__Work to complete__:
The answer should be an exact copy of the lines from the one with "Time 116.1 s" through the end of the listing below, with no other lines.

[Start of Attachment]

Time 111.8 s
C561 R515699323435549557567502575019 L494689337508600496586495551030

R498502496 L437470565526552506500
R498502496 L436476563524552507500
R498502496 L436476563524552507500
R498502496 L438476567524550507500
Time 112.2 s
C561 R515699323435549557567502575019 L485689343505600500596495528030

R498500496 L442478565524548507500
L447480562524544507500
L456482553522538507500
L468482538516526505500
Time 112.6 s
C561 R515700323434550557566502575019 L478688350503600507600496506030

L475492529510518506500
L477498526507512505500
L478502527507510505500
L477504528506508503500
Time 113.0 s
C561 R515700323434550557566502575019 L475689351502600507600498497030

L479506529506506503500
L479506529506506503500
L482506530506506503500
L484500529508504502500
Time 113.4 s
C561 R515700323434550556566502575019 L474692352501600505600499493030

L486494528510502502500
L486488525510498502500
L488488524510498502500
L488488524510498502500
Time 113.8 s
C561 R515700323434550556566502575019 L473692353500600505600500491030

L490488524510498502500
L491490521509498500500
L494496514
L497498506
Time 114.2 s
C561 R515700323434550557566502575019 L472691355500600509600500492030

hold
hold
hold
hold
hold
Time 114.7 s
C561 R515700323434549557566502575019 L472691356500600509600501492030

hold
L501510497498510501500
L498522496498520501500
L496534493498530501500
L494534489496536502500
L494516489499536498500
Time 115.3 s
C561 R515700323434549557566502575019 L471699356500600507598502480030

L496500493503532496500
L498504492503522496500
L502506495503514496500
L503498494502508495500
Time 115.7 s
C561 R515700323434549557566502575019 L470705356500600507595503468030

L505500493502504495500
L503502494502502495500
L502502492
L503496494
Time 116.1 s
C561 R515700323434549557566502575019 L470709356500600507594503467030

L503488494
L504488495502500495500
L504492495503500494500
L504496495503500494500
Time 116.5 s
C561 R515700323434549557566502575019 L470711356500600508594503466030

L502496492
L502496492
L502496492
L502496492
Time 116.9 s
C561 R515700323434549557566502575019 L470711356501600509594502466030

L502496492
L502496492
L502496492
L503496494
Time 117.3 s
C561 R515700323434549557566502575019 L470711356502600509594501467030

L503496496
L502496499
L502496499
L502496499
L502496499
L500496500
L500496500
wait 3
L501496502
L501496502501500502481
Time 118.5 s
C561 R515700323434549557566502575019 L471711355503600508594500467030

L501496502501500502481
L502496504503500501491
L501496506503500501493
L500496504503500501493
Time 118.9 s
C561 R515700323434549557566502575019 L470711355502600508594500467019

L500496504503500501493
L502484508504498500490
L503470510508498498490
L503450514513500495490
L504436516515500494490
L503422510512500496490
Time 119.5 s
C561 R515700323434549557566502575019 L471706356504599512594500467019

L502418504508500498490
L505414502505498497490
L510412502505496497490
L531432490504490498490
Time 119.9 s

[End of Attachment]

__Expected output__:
Time 116.1 s
C561 R515700323434549557566502575019 L470709356500600507594503467030

L503488494
L504488495502500495500
L504492495503500494500
L504496495503500494500
Time 116.5 s
C561 R515700323434549557566502575019 L470711356500600508594503466030

L502496492
L502496492
L502496492
L502496492
Time 116.9 s
C561 R515700323434549557566502575019 L470711356501600509594502466030

L502496492
L502496492
L502496492
L503496494
Time 117.3 s
C561 R515700323434549557566502575019 L470711356502600509594501467030

L503496496
L502496499
L502496499
L502496499
L502496499
L500496500
L500496500
wait 3
L501496502
L501496502501500502481
Time 118.5 s
C561 R515700323434549557566502575019 L471711355503600508594500467030

L501496502501500502481
L502496504503500501491
L501496506503500501493
L500496504503500501493
Time 118.9 s
C561 R515700323434549557566502575019 L470711355502600508594500467019

L500496504503500501493
L502484508504498500490
L503470510508498498490
L503450514513500495490
L504436516515500494490
L503422510512500496490
Time 119.5 s
C561 R515700323434549557566502575019 L471706356504599512594500467019

L502418504508500498490
L505414502505498497490
L510412502505496497490
L531432490504490498490
Time 119.9 s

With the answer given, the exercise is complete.